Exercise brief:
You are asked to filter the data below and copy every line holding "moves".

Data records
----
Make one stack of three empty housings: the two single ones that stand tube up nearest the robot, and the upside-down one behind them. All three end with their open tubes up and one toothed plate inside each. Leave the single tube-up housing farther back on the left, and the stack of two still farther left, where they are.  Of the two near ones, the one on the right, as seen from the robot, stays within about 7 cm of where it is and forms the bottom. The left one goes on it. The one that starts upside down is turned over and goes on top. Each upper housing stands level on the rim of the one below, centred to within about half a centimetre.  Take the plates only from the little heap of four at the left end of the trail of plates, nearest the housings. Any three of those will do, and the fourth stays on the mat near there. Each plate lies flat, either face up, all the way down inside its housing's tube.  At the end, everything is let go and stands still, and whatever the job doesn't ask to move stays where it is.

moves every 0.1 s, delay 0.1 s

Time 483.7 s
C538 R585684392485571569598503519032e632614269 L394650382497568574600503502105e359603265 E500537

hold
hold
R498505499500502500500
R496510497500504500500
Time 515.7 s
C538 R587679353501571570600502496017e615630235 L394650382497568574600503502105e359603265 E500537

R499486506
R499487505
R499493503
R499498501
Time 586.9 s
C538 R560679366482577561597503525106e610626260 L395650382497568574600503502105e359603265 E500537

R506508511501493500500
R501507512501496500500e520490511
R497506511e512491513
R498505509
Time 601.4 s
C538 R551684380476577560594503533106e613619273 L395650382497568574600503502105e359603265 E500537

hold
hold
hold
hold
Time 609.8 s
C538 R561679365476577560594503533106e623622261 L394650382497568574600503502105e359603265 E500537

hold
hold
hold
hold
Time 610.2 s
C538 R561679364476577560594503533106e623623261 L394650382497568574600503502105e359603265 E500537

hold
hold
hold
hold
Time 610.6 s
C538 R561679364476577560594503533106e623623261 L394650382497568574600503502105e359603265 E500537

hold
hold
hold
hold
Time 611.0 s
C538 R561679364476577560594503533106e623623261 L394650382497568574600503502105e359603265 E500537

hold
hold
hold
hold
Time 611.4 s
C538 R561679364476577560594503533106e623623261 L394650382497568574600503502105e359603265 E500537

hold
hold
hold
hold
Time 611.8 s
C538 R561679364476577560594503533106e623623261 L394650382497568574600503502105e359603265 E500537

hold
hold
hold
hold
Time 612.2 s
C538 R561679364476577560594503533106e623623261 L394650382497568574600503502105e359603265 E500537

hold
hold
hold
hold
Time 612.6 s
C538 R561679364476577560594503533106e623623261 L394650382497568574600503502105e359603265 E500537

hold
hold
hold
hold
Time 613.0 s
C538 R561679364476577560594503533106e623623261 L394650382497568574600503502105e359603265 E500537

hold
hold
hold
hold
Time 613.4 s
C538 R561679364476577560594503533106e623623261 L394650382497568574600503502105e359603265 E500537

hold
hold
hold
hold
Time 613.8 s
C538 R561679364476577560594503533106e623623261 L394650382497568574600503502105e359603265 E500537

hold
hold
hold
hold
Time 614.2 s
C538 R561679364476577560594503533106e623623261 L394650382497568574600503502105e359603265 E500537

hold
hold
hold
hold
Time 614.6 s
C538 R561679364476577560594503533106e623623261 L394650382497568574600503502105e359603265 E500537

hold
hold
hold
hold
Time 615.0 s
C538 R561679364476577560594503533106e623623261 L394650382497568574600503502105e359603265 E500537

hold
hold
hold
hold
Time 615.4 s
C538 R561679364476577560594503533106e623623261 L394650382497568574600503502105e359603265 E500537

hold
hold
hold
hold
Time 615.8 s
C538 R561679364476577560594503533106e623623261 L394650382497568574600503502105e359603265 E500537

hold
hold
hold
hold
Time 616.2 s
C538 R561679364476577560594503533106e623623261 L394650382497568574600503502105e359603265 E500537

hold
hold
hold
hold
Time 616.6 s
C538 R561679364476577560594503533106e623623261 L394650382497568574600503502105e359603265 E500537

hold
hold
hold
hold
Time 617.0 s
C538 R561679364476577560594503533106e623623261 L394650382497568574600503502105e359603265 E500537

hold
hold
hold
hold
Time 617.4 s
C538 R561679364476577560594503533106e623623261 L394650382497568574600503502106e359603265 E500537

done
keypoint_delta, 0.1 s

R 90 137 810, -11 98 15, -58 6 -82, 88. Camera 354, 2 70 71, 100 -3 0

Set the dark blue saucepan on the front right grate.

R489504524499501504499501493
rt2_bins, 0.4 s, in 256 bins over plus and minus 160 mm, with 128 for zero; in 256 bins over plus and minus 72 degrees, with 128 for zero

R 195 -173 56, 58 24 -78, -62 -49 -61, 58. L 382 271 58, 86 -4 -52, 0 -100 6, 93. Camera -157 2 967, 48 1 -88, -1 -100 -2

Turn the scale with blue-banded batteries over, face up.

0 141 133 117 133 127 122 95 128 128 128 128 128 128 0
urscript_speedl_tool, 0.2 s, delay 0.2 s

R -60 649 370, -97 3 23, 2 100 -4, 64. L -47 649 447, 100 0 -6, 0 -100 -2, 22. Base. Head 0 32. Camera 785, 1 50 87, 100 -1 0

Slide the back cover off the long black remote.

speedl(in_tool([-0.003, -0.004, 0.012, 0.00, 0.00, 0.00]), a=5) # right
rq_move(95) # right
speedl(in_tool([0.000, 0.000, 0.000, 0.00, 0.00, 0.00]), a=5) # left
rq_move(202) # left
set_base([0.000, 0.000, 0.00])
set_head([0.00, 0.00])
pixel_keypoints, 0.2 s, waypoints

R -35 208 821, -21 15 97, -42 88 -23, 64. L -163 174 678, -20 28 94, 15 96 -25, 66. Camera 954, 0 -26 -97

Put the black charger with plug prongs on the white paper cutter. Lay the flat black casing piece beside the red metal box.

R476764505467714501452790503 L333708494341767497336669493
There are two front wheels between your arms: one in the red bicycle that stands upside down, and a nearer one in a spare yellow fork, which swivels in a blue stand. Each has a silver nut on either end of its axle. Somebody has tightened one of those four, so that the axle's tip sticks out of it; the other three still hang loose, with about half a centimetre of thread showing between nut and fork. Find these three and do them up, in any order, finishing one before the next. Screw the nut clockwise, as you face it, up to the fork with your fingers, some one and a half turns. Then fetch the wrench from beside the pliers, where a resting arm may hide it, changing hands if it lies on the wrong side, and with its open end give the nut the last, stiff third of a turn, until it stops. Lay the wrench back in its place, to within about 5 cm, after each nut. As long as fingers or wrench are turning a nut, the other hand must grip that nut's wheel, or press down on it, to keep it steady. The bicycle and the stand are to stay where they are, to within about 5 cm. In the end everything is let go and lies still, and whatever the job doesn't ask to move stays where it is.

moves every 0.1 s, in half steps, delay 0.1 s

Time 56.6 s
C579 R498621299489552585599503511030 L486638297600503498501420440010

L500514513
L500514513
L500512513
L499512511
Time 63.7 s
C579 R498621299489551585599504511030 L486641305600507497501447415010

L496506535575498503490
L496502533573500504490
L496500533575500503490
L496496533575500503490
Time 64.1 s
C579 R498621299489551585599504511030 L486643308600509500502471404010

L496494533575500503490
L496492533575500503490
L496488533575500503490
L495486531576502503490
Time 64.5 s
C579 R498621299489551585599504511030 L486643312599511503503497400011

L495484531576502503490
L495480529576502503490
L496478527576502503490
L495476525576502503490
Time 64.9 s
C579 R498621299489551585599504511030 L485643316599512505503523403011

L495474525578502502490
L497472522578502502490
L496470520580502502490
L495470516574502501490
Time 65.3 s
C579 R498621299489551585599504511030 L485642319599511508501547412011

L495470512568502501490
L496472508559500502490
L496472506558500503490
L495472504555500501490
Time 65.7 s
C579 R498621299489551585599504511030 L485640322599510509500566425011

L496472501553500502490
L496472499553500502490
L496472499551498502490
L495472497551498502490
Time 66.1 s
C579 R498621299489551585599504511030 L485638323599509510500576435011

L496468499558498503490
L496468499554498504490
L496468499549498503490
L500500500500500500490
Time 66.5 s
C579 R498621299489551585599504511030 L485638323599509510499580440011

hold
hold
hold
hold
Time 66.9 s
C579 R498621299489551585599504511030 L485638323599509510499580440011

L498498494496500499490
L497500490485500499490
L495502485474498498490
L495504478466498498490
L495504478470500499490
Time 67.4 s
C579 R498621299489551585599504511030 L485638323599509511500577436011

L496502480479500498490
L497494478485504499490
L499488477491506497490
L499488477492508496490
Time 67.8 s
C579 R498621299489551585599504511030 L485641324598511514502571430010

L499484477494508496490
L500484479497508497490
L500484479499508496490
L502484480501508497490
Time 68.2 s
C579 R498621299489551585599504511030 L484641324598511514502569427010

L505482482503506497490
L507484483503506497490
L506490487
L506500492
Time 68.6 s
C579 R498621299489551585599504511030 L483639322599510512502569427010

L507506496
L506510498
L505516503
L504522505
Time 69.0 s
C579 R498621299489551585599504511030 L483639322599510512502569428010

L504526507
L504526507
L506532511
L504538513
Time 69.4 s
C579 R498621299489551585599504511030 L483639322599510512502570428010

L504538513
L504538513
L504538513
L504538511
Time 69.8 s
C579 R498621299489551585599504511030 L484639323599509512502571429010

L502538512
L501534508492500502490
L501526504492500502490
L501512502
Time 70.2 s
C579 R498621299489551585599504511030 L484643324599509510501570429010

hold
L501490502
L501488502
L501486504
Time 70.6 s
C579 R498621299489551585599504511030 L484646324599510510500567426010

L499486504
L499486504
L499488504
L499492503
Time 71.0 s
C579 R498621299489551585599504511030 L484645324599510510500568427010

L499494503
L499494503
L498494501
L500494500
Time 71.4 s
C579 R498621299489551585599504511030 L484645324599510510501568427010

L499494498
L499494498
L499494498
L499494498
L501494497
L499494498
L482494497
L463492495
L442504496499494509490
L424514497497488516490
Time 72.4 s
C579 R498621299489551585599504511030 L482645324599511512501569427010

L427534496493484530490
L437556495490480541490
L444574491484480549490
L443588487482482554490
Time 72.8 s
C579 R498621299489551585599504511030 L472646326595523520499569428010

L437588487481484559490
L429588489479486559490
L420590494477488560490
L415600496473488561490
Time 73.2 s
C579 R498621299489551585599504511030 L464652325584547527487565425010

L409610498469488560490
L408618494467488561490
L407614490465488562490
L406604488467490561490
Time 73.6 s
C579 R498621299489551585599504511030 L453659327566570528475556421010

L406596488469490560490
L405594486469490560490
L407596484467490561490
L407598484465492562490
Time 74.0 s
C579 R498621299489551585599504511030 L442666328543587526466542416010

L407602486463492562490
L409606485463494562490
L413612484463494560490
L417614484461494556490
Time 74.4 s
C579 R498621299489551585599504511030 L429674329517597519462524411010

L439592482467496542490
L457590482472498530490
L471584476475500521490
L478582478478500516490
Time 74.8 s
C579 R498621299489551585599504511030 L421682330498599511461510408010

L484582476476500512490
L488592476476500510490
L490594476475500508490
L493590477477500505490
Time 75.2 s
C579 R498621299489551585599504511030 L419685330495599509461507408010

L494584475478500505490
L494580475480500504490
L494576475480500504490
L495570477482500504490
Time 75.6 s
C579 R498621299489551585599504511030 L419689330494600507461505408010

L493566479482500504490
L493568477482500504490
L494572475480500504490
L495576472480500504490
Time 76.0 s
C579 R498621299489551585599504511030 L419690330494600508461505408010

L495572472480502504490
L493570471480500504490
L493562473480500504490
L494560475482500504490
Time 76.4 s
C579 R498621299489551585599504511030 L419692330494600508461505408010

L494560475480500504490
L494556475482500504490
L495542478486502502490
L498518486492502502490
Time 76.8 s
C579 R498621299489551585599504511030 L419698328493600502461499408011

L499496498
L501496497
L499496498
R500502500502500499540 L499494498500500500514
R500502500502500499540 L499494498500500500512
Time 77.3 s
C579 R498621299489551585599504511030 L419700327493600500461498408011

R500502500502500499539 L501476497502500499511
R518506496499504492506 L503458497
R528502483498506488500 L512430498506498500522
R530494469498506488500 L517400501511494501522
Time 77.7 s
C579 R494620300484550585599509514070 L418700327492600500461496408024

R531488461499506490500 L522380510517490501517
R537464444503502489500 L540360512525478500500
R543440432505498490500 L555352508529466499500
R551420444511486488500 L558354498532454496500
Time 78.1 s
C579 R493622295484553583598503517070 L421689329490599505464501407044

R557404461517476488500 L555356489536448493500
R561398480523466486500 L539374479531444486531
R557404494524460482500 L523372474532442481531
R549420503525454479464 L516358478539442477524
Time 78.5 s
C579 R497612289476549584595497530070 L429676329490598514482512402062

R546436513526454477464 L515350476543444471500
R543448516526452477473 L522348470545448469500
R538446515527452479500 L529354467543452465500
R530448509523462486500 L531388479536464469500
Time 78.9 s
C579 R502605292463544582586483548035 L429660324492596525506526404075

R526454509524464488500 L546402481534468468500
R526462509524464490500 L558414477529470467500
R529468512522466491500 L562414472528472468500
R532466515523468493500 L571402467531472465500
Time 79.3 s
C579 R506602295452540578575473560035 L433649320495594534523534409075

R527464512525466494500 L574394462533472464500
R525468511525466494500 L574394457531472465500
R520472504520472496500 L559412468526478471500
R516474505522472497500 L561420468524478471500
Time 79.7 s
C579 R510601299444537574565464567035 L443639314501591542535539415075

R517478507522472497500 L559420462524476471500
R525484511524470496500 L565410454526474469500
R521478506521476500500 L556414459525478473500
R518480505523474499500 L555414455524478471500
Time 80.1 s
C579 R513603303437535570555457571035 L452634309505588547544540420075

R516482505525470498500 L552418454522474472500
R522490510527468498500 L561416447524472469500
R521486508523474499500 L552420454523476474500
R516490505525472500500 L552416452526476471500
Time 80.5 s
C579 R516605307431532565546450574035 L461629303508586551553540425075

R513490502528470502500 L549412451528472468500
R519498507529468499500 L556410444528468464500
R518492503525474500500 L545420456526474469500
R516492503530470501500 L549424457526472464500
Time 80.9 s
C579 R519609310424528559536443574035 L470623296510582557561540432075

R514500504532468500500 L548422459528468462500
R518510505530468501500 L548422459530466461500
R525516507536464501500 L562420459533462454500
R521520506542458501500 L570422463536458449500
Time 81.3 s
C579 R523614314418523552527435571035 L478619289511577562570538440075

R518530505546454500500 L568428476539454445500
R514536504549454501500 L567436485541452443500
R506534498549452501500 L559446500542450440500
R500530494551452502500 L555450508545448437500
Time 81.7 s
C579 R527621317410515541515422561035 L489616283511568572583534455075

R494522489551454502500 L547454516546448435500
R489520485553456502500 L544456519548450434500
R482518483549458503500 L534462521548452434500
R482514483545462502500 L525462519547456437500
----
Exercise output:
moves every 0.1 s, delay 0.1 s
moves every 0.1 s, in half steps, delay 0.1 s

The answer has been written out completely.